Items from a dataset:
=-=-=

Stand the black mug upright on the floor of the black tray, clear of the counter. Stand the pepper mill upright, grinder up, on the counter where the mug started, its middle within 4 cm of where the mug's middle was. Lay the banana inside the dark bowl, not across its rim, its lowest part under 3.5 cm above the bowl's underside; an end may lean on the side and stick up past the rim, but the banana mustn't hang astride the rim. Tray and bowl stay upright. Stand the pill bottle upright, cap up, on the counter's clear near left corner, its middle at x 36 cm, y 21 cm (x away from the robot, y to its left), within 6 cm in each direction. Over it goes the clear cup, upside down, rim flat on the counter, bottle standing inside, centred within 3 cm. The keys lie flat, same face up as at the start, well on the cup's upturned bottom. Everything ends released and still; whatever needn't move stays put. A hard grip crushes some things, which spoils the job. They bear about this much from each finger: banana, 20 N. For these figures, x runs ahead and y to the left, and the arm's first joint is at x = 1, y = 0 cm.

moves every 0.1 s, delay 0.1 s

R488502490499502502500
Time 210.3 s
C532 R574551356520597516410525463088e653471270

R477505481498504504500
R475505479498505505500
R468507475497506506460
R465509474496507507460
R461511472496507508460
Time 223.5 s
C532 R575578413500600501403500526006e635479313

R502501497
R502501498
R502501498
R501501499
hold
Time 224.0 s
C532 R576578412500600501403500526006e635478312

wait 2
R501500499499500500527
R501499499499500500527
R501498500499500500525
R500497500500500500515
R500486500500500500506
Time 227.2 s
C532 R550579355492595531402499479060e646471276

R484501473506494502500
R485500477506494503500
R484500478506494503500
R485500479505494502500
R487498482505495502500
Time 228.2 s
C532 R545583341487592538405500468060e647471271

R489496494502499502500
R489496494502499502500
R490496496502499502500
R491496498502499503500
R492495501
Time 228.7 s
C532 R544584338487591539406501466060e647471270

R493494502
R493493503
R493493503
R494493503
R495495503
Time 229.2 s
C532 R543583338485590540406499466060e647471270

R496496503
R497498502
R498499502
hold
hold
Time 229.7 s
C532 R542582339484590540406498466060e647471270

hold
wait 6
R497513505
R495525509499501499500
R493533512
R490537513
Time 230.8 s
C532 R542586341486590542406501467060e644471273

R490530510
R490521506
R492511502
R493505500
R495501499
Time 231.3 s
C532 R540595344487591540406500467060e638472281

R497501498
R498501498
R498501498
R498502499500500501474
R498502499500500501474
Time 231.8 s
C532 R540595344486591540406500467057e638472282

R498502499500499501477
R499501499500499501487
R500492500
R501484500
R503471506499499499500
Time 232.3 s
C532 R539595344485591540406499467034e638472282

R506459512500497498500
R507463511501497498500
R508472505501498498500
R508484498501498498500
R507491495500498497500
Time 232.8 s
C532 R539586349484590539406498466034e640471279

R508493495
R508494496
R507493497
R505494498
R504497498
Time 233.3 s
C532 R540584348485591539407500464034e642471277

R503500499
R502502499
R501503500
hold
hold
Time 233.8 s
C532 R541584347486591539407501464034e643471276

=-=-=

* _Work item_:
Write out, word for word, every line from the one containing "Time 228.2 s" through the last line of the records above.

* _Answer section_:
Time 228.2 s
C532 R545583341487592538405500468060e647471271

R489496494502499502500
R489496494502499502500
R490496496502499502500
R491496498502499503500
R492495501
Time 228.7 s
C532 R544584338487591539406501466060e647471270

R493494502
R493493503
R493493503
R494493503
R495495503
Time 229.2 s
C532 R543583338485590540406499466060e647471270

R496496503
R497498502
R498499502
hold
hold
Time 229.7 s
C532 R542582339484590540406498466060e647471270

hold
wait 6
R497513505
R495525509499501499500
R493533512
R490537513
Time 230.8 s
C532 R542586341486590542406501467060e644471273

R490530510
R490521506
R492511502
R493505500
R495501499
Time 231.3 s
C532 R540595344487591540406500467060e638472281

R497501498
R498501498
R498501498
R498502499500500501474
R498502499500500501474
Time 231.8 s
C532 R540595344486591540406500467057e638472282

R498502499500499501477
R499501499500499501487
R500492500
R501484500
R503471506499499499500
Time 232.3 s
C532 R539595344485591540406499467034e638472282

R506459512500497498500
R507463511501497498500
R508472505501498498500
R508484498501498498500
R507491495500498497500
Time 232.8 s
C532 R539586349484590539406498466034e640471279

R508493495
R508494496
R507493497
R505494498
R504497498
Time 233.3 s
C532 R540584348485591539407500464034e642471277

R503500499
R502502499
R501503500
hold
hold
Time 233.8 s
C532 R541584347486591539407501464034e643471276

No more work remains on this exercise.